Prayer is basic. Prayer is Faith 101. Prayer is to faith what breathing is to life. We just gotta do it. Eugene Peterson writes in his The Jesus Way, “Prayer is the street language that we use with Jesus who walks the streets with us. It is the only language available to us as we bring our unique and particular selves” to God.
The challenge of prayer, though, is how easy it is to cheat. I’m thinking about God. Doesn’t that count? Maybe, but not necessarily. I’m singing along to Q102.7. Doesn’t that count? Maybe, but not necessarily.
I’m trying. Doesn’t that count? Actually, yes, that does count every time.
Jesus taught us to pray, “Our Father in heaven…” (Matthew 6:9-13; Luke 11:1-5). This Lord’s Prayer is not the only prayer we’re ever to pray. Jesus himself uses other words in prayer, so clearly he can’t intend these to be the only words we speak. Instead, we understand that his prayer serves also as a sort of outline for authentic prayer as God intends it.
The Lord’s Prayer teaches us that authentic prayer is God-centered. It’s addressed, after all, to God. Not luck. Not fate. Not the universe. Prayer begins with God.
More than that, authentic prayer is honest and personal. Authentic prayer gets real about who we are. We’re sinners who will face temptation.
We don’t need to be polite, and the words don’t have to be well-chosen. we spill out our lives before God, trusting that God will pick up the pieces, or give us the sense to look down at what we’ve spilled and see the patterns of new life among the pieces. Nothing is off limits in prayer, because nothing is off limits to God.
When my daughter was a little girl, we read her the story of Babar. Remember the little elephant who loses his mother to the evil hunter? For weeks, every night, when we’d ask our daughter what she wanted to pray about, she’d ask that we pray for Babar. We obliged.

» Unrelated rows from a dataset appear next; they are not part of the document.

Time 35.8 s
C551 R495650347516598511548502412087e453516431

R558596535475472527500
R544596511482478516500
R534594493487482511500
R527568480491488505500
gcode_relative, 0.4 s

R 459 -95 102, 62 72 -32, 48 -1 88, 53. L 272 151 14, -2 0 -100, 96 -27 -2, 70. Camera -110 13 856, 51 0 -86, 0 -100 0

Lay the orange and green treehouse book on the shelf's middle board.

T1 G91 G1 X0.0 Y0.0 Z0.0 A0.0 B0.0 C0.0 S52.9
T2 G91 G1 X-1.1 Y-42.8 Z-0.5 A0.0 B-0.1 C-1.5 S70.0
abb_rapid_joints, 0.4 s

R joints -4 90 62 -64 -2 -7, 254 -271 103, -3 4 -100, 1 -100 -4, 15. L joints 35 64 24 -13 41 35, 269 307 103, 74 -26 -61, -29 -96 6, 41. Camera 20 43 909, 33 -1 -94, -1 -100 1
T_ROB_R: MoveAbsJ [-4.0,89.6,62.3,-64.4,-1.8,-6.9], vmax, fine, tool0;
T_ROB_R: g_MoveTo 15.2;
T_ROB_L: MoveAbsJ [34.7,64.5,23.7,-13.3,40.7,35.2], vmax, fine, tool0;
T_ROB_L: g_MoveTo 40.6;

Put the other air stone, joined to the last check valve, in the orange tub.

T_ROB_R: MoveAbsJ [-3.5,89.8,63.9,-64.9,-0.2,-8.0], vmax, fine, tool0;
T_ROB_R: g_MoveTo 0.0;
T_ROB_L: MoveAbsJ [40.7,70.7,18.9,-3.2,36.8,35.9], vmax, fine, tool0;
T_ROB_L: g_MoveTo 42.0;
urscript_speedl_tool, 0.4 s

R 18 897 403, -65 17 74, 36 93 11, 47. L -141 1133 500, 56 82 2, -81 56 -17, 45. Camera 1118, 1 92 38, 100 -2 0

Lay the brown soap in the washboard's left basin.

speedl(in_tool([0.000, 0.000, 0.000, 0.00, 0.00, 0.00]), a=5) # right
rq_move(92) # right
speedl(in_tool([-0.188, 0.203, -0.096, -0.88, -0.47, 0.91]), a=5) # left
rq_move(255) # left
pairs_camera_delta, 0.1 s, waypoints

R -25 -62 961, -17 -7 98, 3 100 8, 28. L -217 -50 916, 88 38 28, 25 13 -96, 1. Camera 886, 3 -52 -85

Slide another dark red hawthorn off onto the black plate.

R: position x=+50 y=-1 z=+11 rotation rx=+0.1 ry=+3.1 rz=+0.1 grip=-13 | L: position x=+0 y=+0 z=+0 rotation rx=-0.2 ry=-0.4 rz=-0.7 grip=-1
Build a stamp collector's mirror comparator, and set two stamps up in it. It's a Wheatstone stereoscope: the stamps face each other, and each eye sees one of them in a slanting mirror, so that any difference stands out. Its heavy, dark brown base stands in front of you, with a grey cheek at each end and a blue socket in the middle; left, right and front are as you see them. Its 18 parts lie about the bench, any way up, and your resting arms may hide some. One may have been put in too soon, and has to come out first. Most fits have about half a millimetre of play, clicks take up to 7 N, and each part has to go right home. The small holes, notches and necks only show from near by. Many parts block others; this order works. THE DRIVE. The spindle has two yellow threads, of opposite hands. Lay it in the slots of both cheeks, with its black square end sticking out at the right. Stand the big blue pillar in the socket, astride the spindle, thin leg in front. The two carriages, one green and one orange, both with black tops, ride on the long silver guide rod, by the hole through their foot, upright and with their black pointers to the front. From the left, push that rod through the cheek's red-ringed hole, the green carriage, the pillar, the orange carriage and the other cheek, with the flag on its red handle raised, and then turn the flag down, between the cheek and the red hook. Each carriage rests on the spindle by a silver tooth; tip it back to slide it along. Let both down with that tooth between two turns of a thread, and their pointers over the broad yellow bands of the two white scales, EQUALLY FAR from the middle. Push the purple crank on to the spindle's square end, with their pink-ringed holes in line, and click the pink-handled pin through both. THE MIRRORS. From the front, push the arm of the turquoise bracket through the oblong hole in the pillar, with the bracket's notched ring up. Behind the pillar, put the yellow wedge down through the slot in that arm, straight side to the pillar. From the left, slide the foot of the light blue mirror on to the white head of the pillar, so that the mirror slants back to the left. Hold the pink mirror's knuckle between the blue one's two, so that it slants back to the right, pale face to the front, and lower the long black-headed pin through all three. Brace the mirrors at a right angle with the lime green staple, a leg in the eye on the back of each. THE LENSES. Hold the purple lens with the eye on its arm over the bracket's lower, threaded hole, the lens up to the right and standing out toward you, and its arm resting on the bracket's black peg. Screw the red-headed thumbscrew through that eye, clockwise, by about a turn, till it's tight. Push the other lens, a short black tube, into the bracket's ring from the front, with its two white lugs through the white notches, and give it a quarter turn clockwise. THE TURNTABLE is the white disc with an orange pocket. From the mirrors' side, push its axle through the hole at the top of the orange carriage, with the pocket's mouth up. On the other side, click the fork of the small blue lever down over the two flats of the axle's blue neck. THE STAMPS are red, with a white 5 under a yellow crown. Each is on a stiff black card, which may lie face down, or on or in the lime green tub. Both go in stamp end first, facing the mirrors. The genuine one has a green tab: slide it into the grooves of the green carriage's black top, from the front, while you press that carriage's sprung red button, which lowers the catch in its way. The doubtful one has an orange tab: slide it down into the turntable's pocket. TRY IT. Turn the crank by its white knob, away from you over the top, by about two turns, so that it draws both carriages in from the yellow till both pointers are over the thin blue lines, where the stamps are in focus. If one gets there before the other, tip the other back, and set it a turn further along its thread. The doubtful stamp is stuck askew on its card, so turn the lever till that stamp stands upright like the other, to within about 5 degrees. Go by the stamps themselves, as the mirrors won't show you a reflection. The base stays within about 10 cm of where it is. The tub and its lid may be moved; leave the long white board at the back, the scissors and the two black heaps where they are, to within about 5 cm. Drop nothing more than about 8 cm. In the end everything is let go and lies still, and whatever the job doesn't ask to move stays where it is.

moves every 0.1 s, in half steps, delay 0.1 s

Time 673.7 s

A teenager once told me after worship that he thought it was silly of us to pray for peace. “It’s not going to happen, so why waste the breath?”
We “waste breath” on imaginary elephants and world peace, daily bread and brain tumors, because real prayer is always hopeful. Hope defies logic and reason; it ignores the probable and concentrates on the possible, because we know that, with God, all things are possible.
God-centered, honest, and hopeful. When our prayers fit this description, we can trust that God is drawing close.